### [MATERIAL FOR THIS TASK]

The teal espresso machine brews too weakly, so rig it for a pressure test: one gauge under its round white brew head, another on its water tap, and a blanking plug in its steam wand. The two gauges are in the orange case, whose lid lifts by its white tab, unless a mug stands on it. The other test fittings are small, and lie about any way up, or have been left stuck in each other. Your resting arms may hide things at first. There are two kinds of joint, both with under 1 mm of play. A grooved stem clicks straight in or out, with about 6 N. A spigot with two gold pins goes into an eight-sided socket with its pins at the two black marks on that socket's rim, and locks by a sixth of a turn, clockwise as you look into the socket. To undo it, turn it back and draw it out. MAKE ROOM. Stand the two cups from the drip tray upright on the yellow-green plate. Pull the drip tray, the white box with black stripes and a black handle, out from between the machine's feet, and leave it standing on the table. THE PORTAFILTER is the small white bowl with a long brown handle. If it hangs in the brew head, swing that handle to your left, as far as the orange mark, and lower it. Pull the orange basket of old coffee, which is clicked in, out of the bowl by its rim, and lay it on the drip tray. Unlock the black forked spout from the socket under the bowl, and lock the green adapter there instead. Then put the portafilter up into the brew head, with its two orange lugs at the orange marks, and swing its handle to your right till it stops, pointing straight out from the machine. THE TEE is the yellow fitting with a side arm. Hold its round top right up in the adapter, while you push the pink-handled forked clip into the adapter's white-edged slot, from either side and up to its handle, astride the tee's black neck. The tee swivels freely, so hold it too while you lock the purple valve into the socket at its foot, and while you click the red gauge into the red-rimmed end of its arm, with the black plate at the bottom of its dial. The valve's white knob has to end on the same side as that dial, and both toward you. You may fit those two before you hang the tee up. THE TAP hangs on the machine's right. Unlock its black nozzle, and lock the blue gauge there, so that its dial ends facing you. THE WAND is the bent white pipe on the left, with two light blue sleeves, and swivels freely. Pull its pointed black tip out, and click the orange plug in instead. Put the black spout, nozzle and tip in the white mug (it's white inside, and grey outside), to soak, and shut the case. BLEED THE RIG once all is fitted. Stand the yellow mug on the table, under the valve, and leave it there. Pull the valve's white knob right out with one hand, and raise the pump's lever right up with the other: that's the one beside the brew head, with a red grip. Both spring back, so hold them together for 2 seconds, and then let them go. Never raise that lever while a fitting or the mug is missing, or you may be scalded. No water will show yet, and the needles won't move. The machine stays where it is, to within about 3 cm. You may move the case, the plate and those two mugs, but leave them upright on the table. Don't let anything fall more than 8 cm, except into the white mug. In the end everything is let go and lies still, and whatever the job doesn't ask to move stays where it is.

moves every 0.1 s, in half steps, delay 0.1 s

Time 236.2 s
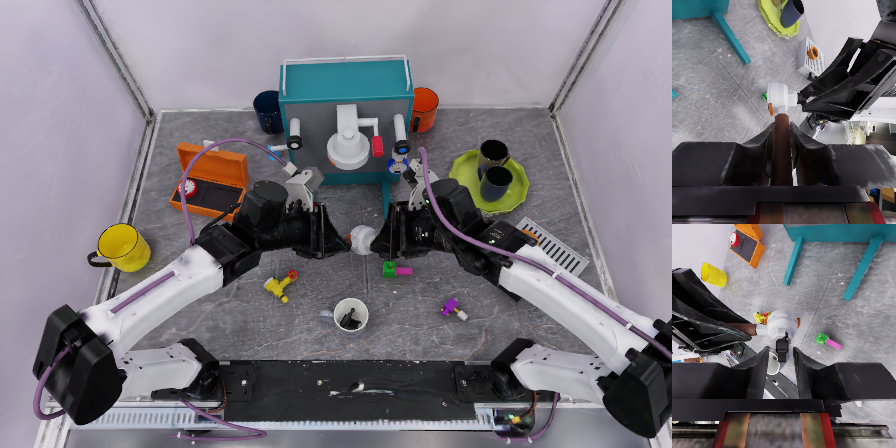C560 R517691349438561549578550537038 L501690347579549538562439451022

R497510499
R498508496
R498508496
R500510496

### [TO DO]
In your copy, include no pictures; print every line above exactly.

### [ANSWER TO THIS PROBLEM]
The teal espresso machine brews too weakly, so rig it for a pressure test: one gauge under its round white brew head, another on its water tap, and a blanking plug in its steam wand. The two gauges are in the orange case, whose lid lifts by its white tab, unless a mug stands on it. The other test fittings are small, and lie about any way up, or have been left stuck in each other. Your resting arms may hide things at first. There are two kinds of joint, both with under 1 mm of play. A grooved stem clicks straight in or out, with about 6 N. A spigot with two gold pins goes into an eight-sided socket with its pins at the two black marks on that socket's rim, and locks by a sixth of a turn, clockwise as you look into the socket. To undo it, turn it back and draw it out. MAKE ROOM. Stand the two cups from the drip tray upright on the yellow-green plate. Pull the drip tray, the white box with black stripes and a black handle, out from between the machine's feet, and leave it standing on the table. THE PORTAFILTER is the small white bowl with a long brown handle. If it hangs in the brew head, swing that handle to your left, as far as the orange mark, and lower it. Pull the orange basket of old coffee, which is clicked in, out of the bowl by its rim, and lay it on the drip tray. Unlock the black forked spout from the socket under the bowl, and lock the green adapter there instead. Then put the portafilter up into the brew head, with its two orange lugs at the orange marks, and swing its handle to your right till it stops, pointing straight out from the machine. THE TEE is the yellow fitting with a side arm. Hold its round top right up in the adapter, while you push the pink-handled forked clip into the adapter's white-edged slot, from either side and up to its handle, astride the tee's black neck. The tee swivels freely, so hold it too while you lock the purple valve into the socket at its foot, and while you click the red gauge into the red-rimmed end of its arm, with the black plate at the bottom of its dial. The valve's white knob has to end on the same side as that dial, and both toward you. You may fit those two before you hang the tee up. THE TAP hangs on the machine's right. Unlock its black nozzle, and lock the blue gauge there, so that its dial ends facing you. THE WAND is the bent white pipe on the left, with two light blue sleeves, and swivels freely. Pull its pointed black tip out, and click the orange plug in instead. Put the black spout, nozzle and tip in the white mug (it's white inside, and grey outside), to soak, and shut the case. BLEED THE RIG once all is fitted. Stand the yellow mug on the table, under the valve, and leave it there. Pull the valve's white knob right out with one hand, and raise the pump's lever right up with the other: that's the one beside the brew head, with a red grip. Both spring back, so hold them together for 2 seconds, and then let them go. Never raise that lever while a fitting or the mug is missing, or you may be scalded. No water will show yet, and the needles won't move. The machine stays where it is, to within about 3 cm. You may move the case, the plate and those two mugs, but leave them upright on the table. Don't let anything fall more than 8 cm, except into the white mug. In the end everything is let go and lies still, and whatever the job doesn't ask to move stays where it is.

moves every 0.1 s, in half steps, delay 0.1 s

Time 236.2 s
C560 R517691349438561549578550537038 L501690347579549538562439451022

R497510499
R498508496
R498508496
R500510496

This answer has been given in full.